You can use Nvidia NGC containers based on your framework https://catalog.ngc.nvidia.com/containers
You can use Nvidia NGC containers based on your framework https://catalog.ngc.nvidia.com/containers
I have tried using the Nvidia NGC containers as mentioned below
FROM nvcr.io/nvidia/tensorflow:22.06-tf2-py3
RUN mkdir -p /opt/trainer
RUN pip show tensorflow
RUN pip install pandas
RUN pip install scikit-learn
RUN pip install google-cloud-storage
# CREDENTIAL Authentication
COPY /prj-vertex-ai-2c390f7e8fec.json /prj-vertex-ai-2c390f7e8fec.json
ENV GOOGLE_APPLICATION_CREDENTIALS="/prj-vertex-ai-2c390f7e8fec.json"
COPY *.py /opt/trainer/
ENTRYPOINT ["python", "/opt/trainer/task.py"]
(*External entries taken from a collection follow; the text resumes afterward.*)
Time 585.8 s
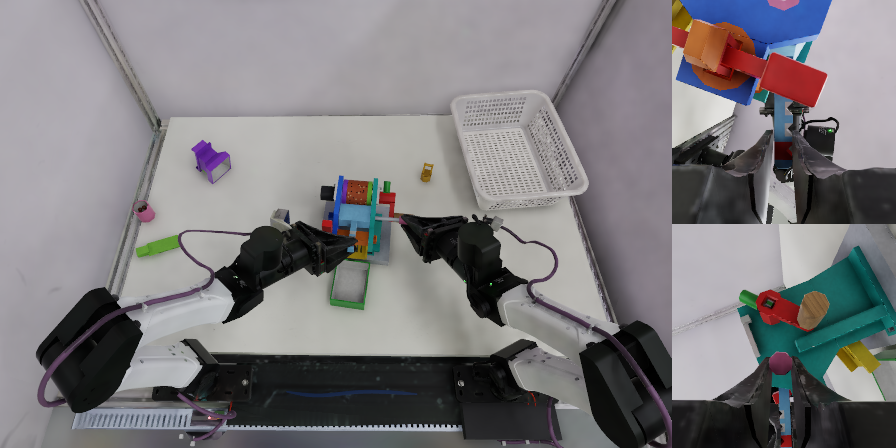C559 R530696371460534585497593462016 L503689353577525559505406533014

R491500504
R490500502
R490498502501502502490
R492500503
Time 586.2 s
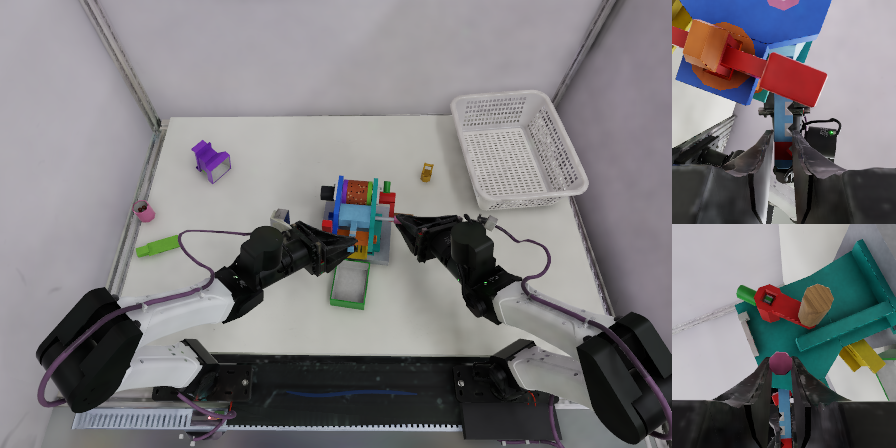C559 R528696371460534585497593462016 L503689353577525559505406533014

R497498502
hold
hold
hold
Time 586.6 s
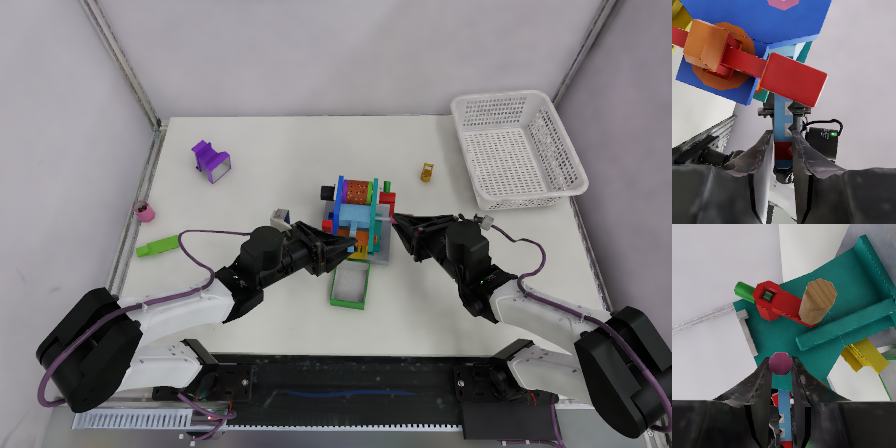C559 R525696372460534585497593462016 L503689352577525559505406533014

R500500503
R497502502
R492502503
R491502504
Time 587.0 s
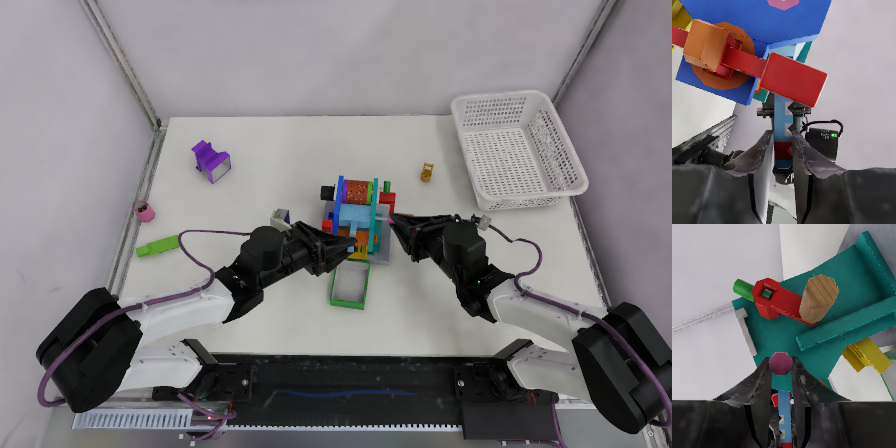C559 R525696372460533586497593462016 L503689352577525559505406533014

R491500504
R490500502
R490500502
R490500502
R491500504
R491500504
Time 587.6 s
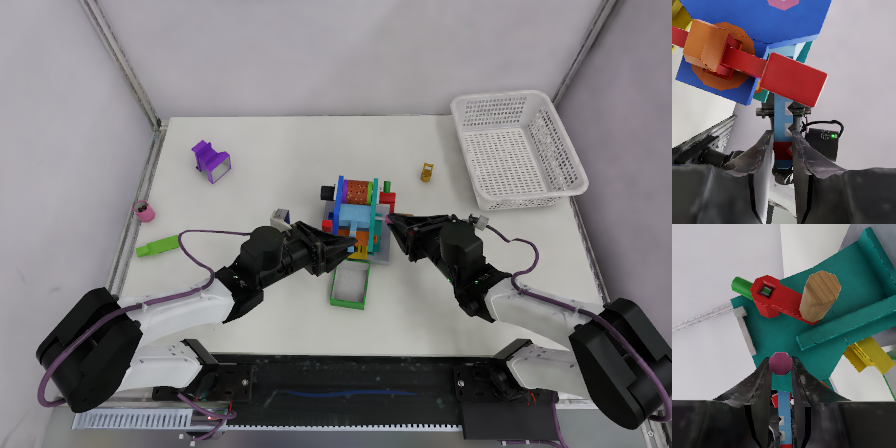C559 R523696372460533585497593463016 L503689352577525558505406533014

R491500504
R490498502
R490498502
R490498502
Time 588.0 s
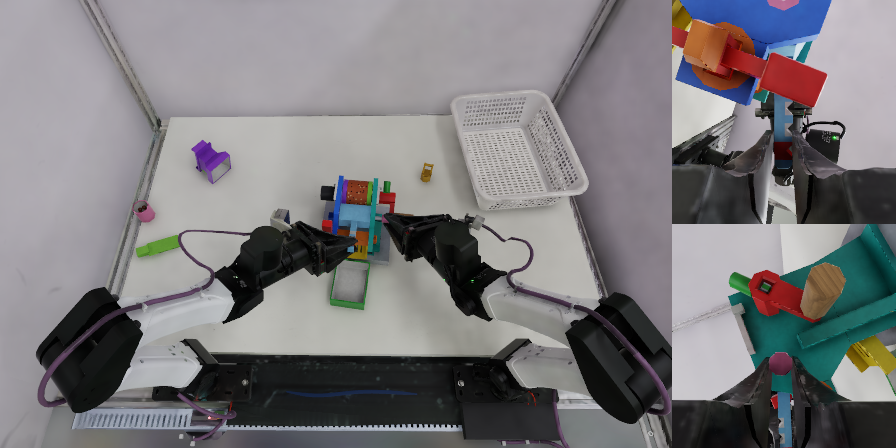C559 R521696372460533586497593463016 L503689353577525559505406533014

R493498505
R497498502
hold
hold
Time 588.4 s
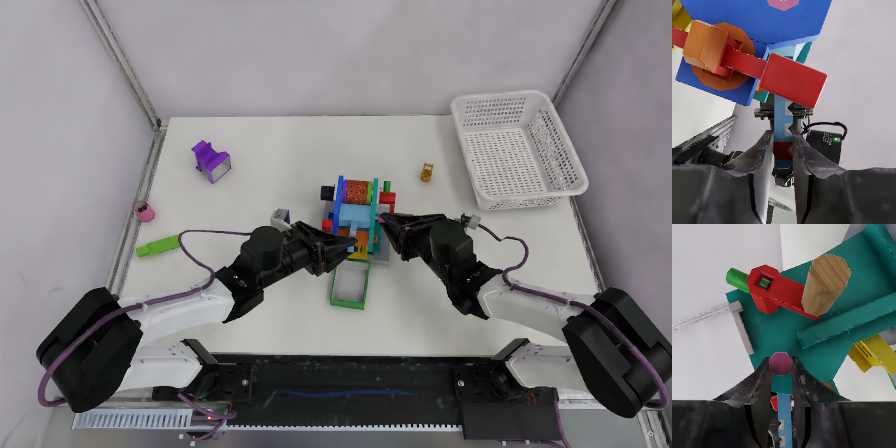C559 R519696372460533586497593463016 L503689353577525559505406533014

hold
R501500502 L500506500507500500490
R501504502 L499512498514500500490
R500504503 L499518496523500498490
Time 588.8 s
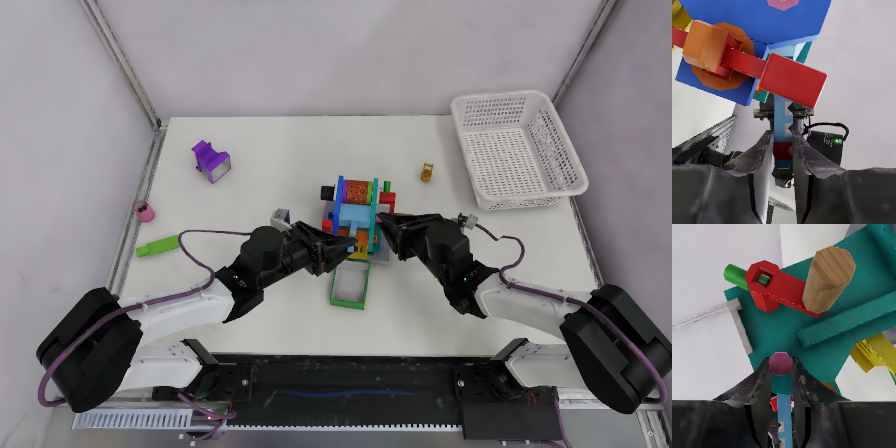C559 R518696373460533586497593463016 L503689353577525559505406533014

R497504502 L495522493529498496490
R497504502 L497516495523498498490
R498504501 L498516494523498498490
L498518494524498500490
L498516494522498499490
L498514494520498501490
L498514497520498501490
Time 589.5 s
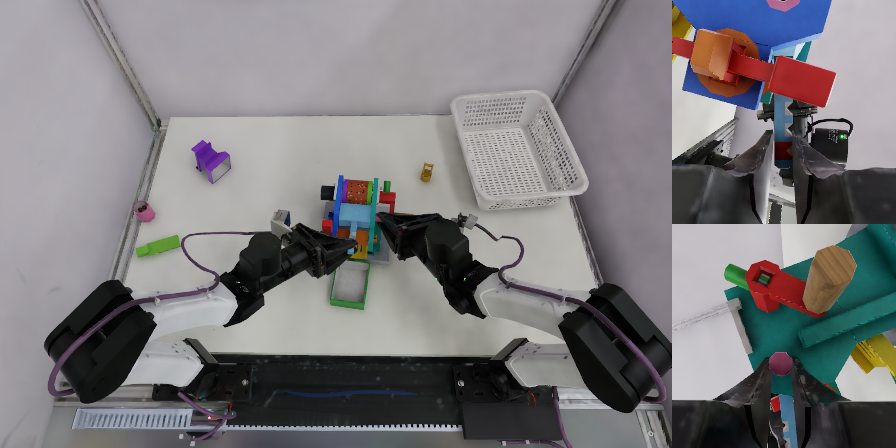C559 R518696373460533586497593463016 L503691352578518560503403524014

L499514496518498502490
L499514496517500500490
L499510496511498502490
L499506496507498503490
PS : I have pulled the same image in both the containers of my pipeline
but I am still getting this problem
Also, I have a question. I am setting GPU limit on my pipeline component using .set_gpu_limit(1) as given below.
hp_tune = dsl.ContainerOp(
name='hp-tune-katib',
image=hyper_image_uri,
command=["python3", "/hp_tune/task.py"],
arguments=[
'--experiment_name', experiment_name,
'--experiment_namespace', experiment_namespace,
'--experiment_timeout_minutes', experiment_timeout_minutes,
'--delete_after_done', True,
'--hyper_image_uri', hyper_image_uri_train,
'--time_loc', time_loc,
'--model_uri', model_uri
],
file_outputs={'best-params': '/output.txt'}
).set_gpu_limit(1)
and the ARGO_CONTAINER is showing nvidia.com/gpu : 1
So, my question is that, Do I need to specify GPU request on my trial spec in katib as well like below ?
trial_spec = {
"apiVersion": "kubeflow.org/v1",
"kind": "TFJob",
"spec": {
"tfReplicaSpecs": {
"PS": {
"replicas": 1,
"restartPolicy": "Never",
"template": {
"metadata": {
"annotations": {
"sidecar.istio.io/inject": "false",
}
},
"spec": {
"containers": [
{
"name": "tensorflow",
"image": args.hyper_image_uri,
"command": [
"python",
"/opt/trainer/task.py",
"--model_uri=" + args.model_uri,
"--batch_size=${trialParameters.batchSize}",
"--learning_rate=${trialParameters.learningRate}"
],
"ports" : [
{
"containerPort": 2222,
"name" : "tfjob-port"
}
]
}
]
}
}
},
"Worker": {
"replicas": 1,
"restartPolicy": "Never",
"template": {
"metadata": {
"annotations": {
"sidecar.istio.io/inject": "false",
}
},
"spec": {
"containers": [
{
"name": "tensorflow",
"image": args.hyper_image_uri,
"command": [
"python",
"/opt/trainer/task.py",
"--model_uri=" + args.model_uri,
"--batch_size=${trialParameters.batchSize}",
"--learning_rate=${trialParameters.learningRate}"
],
"ports" : [
{
"containerPort": 2222,
"name" : "tfjob-port"
}
],
"resources" : {
"limits" : {
"nvidia.com/gpu" : 1
}
}
}
]
}
}
}
}
}
}
Also, I kindly request you to help me solve this GPU usage problem.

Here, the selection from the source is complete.